Aku dan Miko sudah bersahabat sejak kami duduk berdekatan saat kelas 2 SMP. Kami memiliki banyak kesamaan. Seperti, kami sama-sama menyukai anime, suka menyanyi dan menari, bahkan kami juga sama-sama tidak punya pengalaman tentang cinta.
Lucu ya? Dia selalu menceramahi tentang kisah cintaku, tapi dia sendiri tidak punya pengalaman yang nyata. Pasti kalian juga punya teman seperti itu kan?
"La? Kok melamun?" lambaian tangan dan suara kak Kion menyadarkanku. Sepertinya sedari tadi aku melamun hingga tak sadar sudah sampai di tempat tujuan. Aku melayangkan tawa canggungku pada kak Kion sembari melepaskan sabuk pengaman.
"Yakin kamu nggak papa, La?" tanya kak Kion khawatir. Aku menjawab tak apa dan segera keluar dari mobil, diikuti oleh kak Kion. Kami melangkah berdampingan menuju teater.
Aku menghentikan langkahku di depan poster film yang ditayangkan hari ini, memilih film yang akan ditonton. Aku berpikir sejenak. Aku bingung antara memilih film romantis atau komedi.
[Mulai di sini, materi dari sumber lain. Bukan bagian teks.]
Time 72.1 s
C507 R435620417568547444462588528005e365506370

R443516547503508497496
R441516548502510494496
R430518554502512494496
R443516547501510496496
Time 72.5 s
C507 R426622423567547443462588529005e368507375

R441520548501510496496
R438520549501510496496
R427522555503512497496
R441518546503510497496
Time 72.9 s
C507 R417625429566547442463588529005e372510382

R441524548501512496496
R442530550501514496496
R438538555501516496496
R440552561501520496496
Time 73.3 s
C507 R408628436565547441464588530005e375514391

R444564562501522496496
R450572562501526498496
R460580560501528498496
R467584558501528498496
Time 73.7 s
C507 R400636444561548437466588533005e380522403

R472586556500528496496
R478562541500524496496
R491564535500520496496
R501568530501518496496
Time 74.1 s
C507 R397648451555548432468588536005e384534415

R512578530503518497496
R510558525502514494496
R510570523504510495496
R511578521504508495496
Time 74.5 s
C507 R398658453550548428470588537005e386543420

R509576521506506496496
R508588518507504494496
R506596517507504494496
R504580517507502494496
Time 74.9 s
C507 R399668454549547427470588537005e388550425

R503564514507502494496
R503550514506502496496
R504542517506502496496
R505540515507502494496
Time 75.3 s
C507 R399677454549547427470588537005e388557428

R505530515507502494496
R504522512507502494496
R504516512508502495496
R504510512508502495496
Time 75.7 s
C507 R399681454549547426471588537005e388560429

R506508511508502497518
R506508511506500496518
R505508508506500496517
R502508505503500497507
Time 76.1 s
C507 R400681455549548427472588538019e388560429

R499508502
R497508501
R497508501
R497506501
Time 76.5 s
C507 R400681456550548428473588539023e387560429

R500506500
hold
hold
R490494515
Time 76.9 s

"Pilih film ini aja, genrenya romance-comedy," usul kak Kion sembari menunjuk sebuah poster didepanku. Tanpa pikir panjang aku mengiyakan usulnya dan segera menemaninya pergi menuju konter tiket.
"Nala?" aku memalingkan kepalaku ketika mendengar seseorang memanggil namaku. Tapi aku segera menyesalinya ketika melihat Leo berada dihadapanku bersama Rin yang memegang lengannya dengan mesra.